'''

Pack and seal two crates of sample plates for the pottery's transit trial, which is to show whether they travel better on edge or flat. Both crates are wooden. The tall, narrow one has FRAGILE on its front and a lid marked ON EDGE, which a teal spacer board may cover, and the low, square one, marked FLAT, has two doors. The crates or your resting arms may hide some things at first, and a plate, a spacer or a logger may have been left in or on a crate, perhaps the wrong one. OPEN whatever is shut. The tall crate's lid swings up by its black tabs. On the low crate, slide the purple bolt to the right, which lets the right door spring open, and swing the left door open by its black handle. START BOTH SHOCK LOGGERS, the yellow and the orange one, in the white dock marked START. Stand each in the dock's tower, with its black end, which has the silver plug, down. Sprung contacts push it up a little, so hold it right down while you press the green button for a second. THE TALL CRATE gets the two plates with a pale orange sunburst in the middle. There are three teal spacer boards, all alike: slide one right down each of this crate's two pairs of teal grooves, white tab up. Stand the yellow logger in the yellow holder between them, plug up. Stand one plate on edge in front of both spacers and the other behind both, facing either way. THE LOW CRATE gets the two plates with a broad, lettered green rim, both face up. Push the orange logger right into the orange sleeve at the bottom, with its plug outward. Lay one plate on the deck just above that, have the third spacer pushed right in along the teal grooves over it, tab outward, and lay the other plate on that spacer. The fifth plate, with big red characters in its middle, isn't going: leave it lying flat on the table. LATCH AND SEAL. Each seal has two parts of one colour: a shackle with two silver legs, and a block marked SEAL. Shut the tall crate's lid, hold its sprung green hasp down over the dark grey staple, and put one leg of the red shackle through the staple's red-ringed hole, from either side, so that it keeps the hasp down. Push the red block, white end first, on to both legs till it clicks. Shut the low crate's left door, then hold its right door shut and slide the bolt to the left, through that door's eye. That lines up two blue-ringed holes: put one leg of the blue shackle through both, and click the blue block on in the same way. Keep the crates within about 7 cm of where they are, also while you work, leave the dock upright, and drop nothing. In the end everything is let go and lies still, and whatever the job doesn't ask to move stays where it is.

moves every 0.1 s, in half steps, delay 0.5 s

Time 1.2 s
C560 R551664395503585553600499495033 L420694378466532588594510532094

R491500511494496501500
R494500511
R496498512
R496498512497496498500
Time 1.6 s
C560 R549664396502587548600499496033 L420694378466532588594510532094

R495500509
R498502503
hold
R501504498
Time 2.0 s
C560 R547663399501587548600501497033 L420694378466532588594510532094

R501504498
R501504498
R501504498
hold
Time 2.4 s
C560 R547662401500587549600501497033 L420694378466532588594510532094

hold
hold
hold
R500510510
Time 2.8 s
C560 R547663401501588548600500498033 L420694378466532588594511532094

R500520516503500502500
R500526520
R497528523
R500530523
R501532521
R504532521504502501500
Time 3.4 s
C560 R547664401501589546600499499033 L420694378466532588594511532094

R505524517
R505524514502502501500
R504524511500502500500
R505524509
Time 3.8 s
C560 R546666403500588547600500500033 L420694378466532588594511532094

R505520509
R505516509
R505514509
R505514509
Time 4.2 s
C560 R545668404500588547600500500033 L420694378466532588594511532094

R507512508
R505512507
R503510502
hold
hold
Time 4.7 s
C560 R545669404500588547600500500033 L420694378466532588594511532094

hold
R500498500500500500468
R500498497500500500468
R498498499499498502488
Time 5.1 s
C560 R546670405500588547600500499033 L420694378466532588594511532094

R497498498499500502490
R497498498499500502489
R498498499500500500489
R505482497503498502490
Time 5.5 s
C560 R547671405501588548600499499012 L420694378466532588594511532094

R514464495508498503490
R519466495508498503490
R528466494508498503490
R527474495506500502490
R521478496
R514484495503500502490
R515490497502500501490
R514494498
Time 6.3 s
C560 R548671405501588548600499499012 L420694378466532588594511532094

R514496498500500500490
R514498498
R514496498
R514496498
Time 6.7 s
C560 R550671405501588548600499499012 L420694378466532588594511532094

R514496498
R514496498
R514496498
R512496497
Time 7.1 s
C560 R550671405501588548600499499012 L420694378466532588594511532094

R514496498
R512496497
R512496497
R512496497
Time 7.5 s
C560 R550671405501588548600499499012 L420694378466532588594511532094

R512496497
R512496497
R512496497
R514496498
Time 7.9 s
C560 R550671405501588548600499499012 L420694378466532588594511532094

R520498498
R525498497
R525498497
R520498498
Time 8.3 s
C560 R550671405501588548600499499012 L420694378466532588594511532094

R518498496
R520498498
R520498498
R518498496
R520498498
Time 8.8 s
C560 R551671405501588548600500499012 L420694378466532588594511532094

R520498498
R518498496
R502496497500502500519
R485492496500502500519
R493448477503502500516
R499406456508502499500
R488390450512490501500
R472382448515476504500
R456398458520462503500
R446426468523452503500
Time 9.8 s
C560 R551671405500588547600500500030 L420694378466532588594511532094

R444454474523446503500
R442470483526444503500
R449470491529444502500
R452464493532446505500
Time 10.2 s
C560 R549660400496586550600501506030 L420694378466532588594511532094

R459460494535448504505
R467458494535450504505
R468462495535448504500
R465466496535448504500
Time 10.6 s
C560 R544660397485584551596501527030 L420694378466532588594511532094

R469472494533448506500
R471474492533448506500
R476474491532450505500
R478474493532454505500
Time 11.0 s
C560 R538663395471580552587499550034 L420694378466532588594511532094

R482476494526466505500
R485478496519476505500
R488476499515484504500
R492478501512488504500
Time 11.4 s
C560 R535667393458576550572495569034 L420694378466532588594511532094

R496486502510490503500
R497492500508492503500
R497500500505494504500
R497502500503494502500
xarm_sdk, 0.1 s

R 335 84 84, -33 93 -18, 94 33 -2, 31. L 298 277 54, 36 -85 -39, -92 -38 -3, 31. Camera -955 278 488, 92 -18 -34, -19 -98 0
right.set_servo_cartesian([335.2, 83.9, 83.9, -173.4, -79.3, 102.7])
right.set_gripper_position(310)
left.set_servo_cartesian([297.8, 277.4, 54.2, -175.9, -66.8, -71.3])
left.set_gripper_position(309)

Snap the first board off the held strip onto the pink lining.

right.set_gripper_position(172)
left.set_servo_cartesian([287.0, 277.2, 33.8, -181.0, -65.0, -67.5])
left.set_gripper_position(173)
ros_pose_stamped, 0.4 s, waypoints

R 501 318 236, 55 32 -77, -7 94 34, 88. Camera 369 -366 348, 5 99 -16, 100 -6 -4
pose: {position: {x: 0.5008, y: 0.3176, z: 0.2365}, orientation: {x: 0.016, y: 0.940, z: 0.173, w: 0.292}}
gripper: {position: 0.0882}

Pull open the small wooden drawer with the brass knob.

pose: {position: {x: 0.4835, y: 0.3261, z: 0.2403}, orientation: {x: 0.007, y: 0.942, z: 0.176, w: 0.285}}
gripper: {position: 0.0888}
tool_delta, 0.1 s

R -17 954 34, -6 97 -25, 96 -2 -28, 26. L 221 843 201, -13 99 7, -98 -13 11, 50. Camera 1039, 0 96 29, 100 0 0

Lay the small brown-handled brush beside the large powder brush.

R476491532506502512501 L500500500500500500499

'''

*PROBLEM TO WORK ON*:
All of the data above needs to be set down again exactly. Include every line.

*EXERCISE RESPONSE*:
Pack and seal two crates of sample plates for the pottery's transit trial, which is to show whether they travel better on edge or flat. Both crates are wooden. The tall, narrow one has FRAGILE on its front and a lid marked ON EDGE, which a teal spacer board may cover, and the low, square one, marked FLAT, has two doors. The crates or your resting arms may hide some things at first, and a plate, a spacer or a logger may have been left in or on a crate, perhaps the wrong one. OPEN whatever is shut. The tall crate's lid swings up by its black tabs. On the low crate, slide the purple bolt to the right, which lets the right door spring open, and swing the left door open by its black handle. START BOTH SHOCK LOGGERS, the yellow and the orange one, in the white dock marked START. Stand each in the dock's tower, with its black end, which has the silver plug, down. Sprung contacts push it up a little, so hold it right down while you press the green button for a second. THE TALL CRATE gets the two plates with a pale orange sunburst in the middle. There are three teal spacer boards, all alike: slide one right down each of this crate's two pairs of teal grooves, white tab up. Stand the yellow logger in the yellow holder between them, plug up. Stand one plate on edge in front of both spacers and the other behind both, facing either way. THE LOW CRATE gets the two plates with a broad, lettered green rim, both face up. Push the orange logger right into the orange sleeve at the bottom, with its plug outward. Lay one plate on the deck just above that, have the third spacer pushed right in along the teal grooves over it, tab outward, and lay the other plate on that spacer. The fifth plate, with big red characters in its middle, isn't going: leave it lying flat on the table. LATCH AND SEAL. Each seal has two parts of one colour: a shackle with two silver legs, and a block marked SEAL. Shut the tall crate's lid, hold its sprung green hasp down over the dark grey staple, and put one leg of the red shackle through the staple's red-ringed hole, from either side, so that it keeps the hasp down. Push the red block, white end first, on to both legs till it clicks. Shut the low crate's left door, then hold its right door shut and slide the bolt to the left, through that door's eye. That lines up two blue-ringed holes: put one leg of the blue shackle through both, and click the blue block on in the same way. Keep the crates within about 7 cm of where they are, also while you work, leave the dock upright, and drop nothing. In the end everything is let go and lies still, and whatever the job doesn't ask to move stays where it is.

moves every 0.1 s, in half steps, delay 0.5 s

Time 1.2 s
C560 R551664395503585553600499495033 L420694378466532588594510532094

R491500511494496501500
R494500511
R496498512
R496498512497496498500
Time 1.6 s
C560 R549664396502587548600499496033 L420694378466532588594510532094

R495500509
R498502503
hold
R501504498
Time 2.0 s
C560 R547663399501587548600501497033 L420694378466532588594510532094

R501504498
R501504498
R501504498
hold
Time 2.4 s
C560 R547662401500587549600501497033 L420694378466532588594510532094

hold
hold
hold
R500510510
Time 2.8 s
C560 R547663401501588548600500498033 L420694378466532588594511532094

R500520516503500502500
R500526520
R497528523
R500530523
R501532521
R504532521504502501500
Time 3.4 s
C560 R547664401501589546600499499033 L420694378466532588594511532094

R505524517
R505524514502502501500
R504524511500502500500
R505524509
Time 3.8 s
C560 R546666403500588547600500500033 L420694378466532588594511532094

R505520509
R505516509
R505514509
R505514509
Time 4.2 s
C560 R545668404500588547600500500033 L420694378466532588594511532094

R507512508
R505512507
R503510502
hold
hold
Time 4.7 s
C560 R545669404500588547600500500033 L420694378466532588594511532094

hold
R500498500500500500468
R500498497500500500468
R498498499499498502488
Time 5.1 s
C560 R546670405500588547600500499033 L420694378466532588594511532094

R497498498499500502490
R497498498499500502489
R498498499500500500489
R505482497503498502490
Time 5.5 s
C560 R547671405501588548600499499012 L420694378466532588594511532094

R514464495508498503490
R519466495508498503490
R528466494508498503490
R527474495506500502490
R521478496
R514484495503500502490
R515490497502500501490
R514494498
Time 6.3 s
C560 R548671405501588548600499499012 L420694378466532588594511532094

R514496498500500500490
R514498498
R514496498
R514496498
Time 6.7 s
C560 R550671405501588548600499499012 L420694378466532588594511532094

R514496498
R514496498
R514496498
R512496497
Time 7.1 s
C560 R550671405501588548600499499012 L420694378466532588594511532094

R514496498
R512496497
R512496497
R512496497
Time 7.5 s
C560 R550671405501588548600499499012 L420694378466532588594511532094

R512496497
R512496497
R512496497
R514496498
Time 7.9 s
C560 R550671405501588548600499499012 L420694378466532588594511532094

R520498498
R525498497
R525498497
R520498498
Time 8.3 s
C560 R550671405501588548600499499012 L420694378466532588594511532094

R518498496
R520498498
R520498498
R518498496
R520498498
Time 8.8 s
C560 R551671405501588548600500499012 L420694378466532588594511532094

R520498498
R518498496
R502496497500502500519
R485492496500502500519
R493448477503502500516
R499406456508502499500
R488390450512490501500
R472382448515476504500
R456398458520462503500
R446426468523452503500
Time 9.8 s
C560 R551671405500588547600500500030 L420694378466532588594511532094

R444454474523446503500
R442470483526444503500
R449470491529444502500
R452464493532446505500
Time 10.2 s
C560 R549660400496586550600501506030 L420694378466532588594511532094

R459460494535448504505
R467458494535450504505
R468462495535448504500
R465466496535448504500
Time 10.6 s
C560 R544660397485584551596501527030 L420694378466532588594511532094

R469472494533448506500
R471474492533448506500
R476474491532450505500
R478474493532454505500
Time 11.0 s
C560 R538663395471580552587499550034 L420694378466532588594511532094

R482476494526466505500
R485478496519476505500
R488476499515484504500
R492478501512488504500
Time 11.4 s
C560 R535667393458576550572495569034 L420694378466532588594511532094

R496486502510490503500
R497492500508492503500
R497500500505494504500
R497502500503494502500
xarm_sdk, 0.1 s

R 335 84 84, -33 93 -18, 94 33 -2, 31. L 298 277 54, 36 -85 -39, -92 -38 -3, 31. Camera -955 278 488, 92 -18 -34, -19 -98 0
right.set_servo_cartesian([335.2, 83.9, 83.9, -173.4, -79.3, 102.7])
right.set_gripper_position(310)
left.set_servo_cartesian([297.8, 277.4, 54.2, -175.9, -66.8, -71.3])
left.set_gripper_position(309)

Snap the first board off the held strip onto the pink lining.

right.set_gripper_position(172)
left.set_servo_cartesian([287.0, 277.2, 33.8, -181.0, -65.0, -67.5])
left.set_gripper_position(173)
ros_pose_stamped, 0.4 s, waypoints

R 501 318 236, 55 32 -77, -7 94 34, 88. Camera 369 -366 348, 5 99 -16, 100 -6 -4
pose: {position: {x: 0.5008, y: 0.3176, z: 0.2365}, orientation: {x: 0.016, y: 0.940, z: 0.173, w: 0.292}}
gripper: {position: 0.0882}

Pull open the small wooden drawer with the brass knob.

pose: {position: {x: 0.4835, y: 0.3261, z: 0.2403}, orientation: {x: 0.007, y: 0.942, z: 0.176, w: 0.285}}
gripper: {position: 0.0888}
tool_delta, 0.1 s

R -17 954 34, -6 97 -25, 96 -2 -28, 26. L 221 843 201, -13 99 7, -98 -13 11, 50. Camera 1039, 0 96 29, 100 0 0

Lay the small brown-handled brush beside the large powder brush.

R476491532506502512501 L500500500500500500499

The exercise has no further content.